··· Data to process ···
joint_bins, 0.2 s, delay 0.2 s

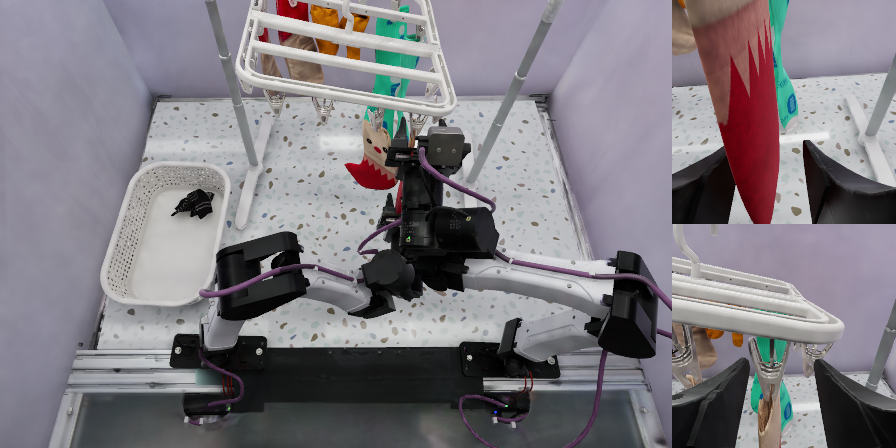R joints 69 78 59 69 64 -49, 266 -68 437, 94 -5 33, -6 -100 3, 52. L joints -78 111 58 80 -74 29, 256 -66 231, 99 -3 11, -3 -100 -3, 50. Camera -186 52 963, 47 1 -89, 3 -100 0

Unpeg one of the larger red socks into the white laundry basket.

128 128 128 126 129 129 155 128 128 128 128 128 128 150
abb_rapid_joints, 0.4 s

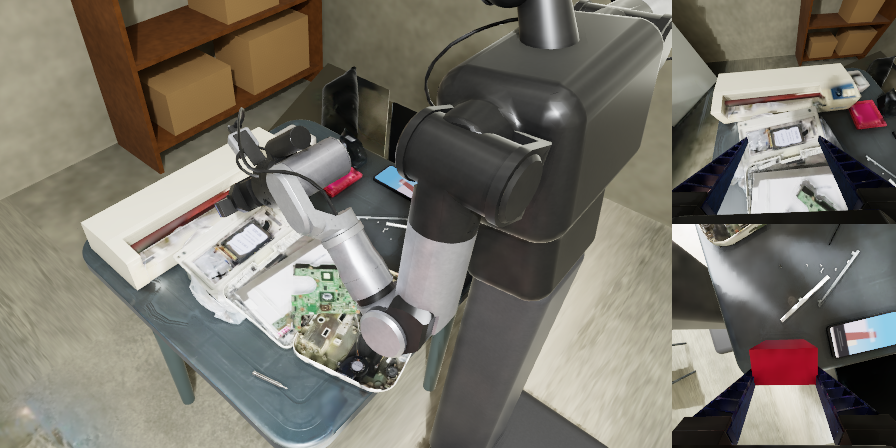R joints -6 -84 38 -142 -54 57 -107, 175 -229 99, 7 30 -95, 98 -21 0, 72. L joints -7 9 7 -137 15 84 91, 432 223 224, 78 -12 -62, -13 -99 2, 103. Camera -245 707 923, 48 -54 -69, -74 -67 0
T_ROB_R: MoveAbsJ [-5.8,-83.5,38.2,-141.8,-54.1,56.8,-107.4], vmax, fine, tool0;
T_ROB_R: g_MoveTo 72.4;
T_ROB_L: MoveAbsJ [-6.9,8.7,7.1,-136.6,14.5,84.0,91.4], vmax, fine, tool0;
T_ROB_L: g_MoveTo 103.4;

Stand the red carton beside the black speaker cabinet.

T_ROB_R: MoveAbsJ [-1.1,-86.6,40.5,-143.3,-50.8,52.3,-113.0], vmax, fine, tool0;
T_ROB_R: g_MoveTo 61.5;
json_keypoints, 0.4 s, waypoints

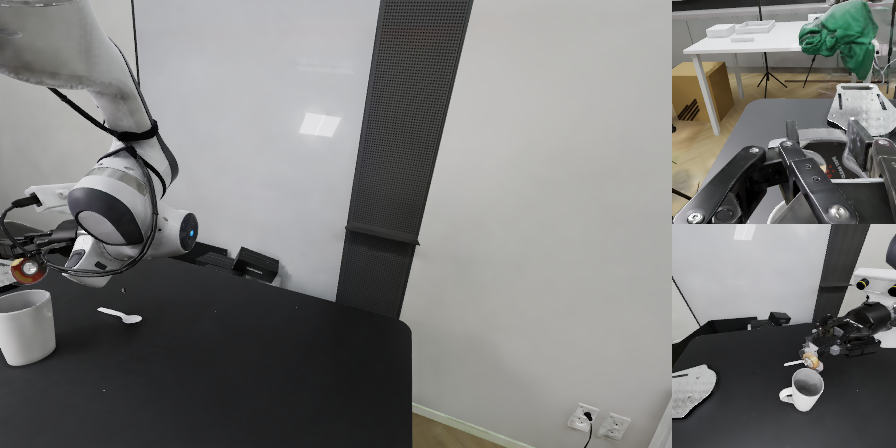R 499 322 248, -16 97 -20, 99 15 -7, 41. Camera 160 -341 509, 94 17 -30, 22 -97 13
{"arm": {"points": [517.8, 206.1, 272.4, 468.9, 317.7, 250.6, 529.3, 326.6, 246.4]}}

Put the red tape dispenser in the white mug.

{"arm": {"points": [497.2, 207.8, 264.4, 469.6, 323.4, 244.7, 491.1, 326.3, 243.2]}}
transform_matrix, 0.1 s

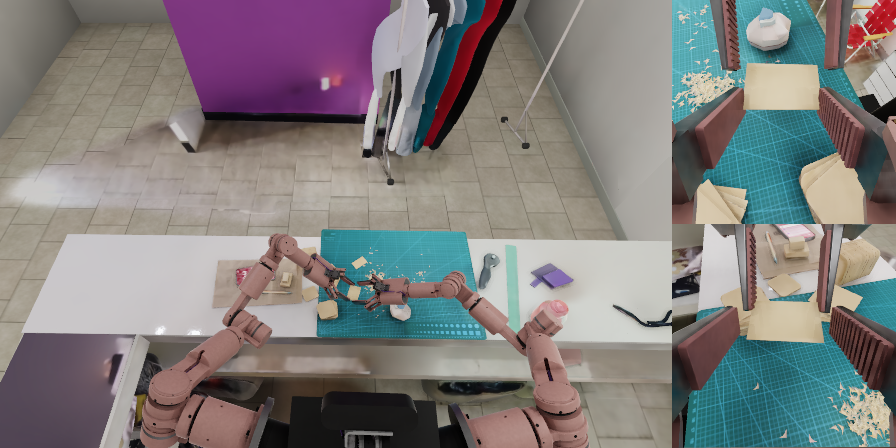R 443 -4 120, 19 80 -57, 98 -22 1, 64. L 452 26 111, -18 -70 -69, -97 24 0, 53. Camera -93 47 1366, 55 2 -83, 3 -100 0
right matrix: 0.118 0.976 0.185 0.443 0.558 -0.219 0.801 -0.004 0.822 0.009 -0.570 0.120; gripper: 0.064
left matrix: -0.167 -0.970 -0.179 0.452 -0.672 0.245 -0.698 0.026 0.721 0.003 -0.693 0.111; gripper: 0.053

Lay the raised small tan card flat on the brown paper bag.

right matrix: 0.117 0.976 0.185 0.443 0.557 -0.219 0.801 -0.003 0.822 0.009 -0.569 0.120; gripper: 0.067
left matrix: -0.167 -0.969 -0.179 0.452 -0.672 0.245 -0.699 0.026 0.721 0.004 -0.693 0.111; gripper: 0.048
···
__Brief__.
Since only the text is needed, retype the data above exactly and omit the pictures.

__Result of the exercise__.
joint_bins, 0.2 s, delay 0.2 s

R joints 69 78 59 69 64 -49, 266 -68 437, 94 -5 33, -6 -100 3, 52. L joints -78 111 58 80 -74 29, 256 -66 231, 99 -3 11, -3 -100 -3, 50. Camera -186 52 963, 47 1 -89, 3 -100 0

Unpeg one of the larger red socks into the white laundry basket.

128 128 128 126 129 129 155 128 128 128 128 128 128 150
abb_rapid_joints, 0.4 s

R joints -6 -84 38 -142 -54 57 -107, 175 -229 99, 7 30 -95, 98 -21 0, 72. L joints -7 9 7 -137 15 84 91, 432 223 224, 78 -12 -62, -13 -99 2, 103. Camera -245 707 923, 48 -54 -69, -74 -67 0
T_ROB_R: MoveAbsJ [-5.8,-83.5,38.2,-141.8,-54.1,56.8,-107.4], vmax, fine, tool0;
T_ROB_R: g_MoveTo 72.4;
T_ROB_L: MoveAbsJ [-6.9,8.7,7.1,-136.6,14.5,84.0,91.4], vmax, fine, tool0;
T_ROB_L: g_MoveTo 103.4;

Stand the red carton beside the black speaker cabinet.

T_ROB_R: MoveAbsJ [-1.1,-86.6,40.5,-143.3,-50.8,52.3,-113.0], vmax, fine, tool0;
T_ROB_R: g_MoveTo 61.5;
json_keypoints, 0.4 s, waypoints

R 499 322 248, -16 97 -20, 99 15 -7, 41. Camera 160 -341 509, 94 17 -30, 22 -97 13
{"arm": {"points": [517.8, 206.1, 272.4, 468.9, 317.7, 250.6, 529.3, 326.6, 246.4]}}

Put the red tape dispenser in the white mug.

{"arm": {"points": [497.2, 207.8, 264.4, 469.6, 323.4, 244.7, 491.1, 326.3, 243.2]}}
transform_matrix, 0.1 s

R 443 -4 120, 19 80 -57, 98 -22 1, 64. L 452 26 111, -18 -70 -69, -97 24 0, 53. Camera -93 47 1366, 55 2 -83, 3 -100 0
right matrix: 0.118 0.976 0.185 0.443 0.558 -0.219 0.801 -0.004 0.822 0.009 -0.570 0.120; gripper: 0.064
left matrix: -0.167 -0.970 -0.179 0.452 -0.672 0.245 -0.698 0.026 0.721 0.003 -0.693 0.111; gripper: 0.053

Lay the raised small tan card flat on the brown paper bag.

right matrix: 0.117 0.976 0.185 0.443 0.557 -0.219 0.801 -0.003 0.822 0.009 -0.569 0.120; gripper: 0.067
left matrix: -0.167 -0.969 -0.179 0.452 -0.672 0.245 -0.699 0.026 0.721 0.004 -0.693 0.111; gripper: 0.048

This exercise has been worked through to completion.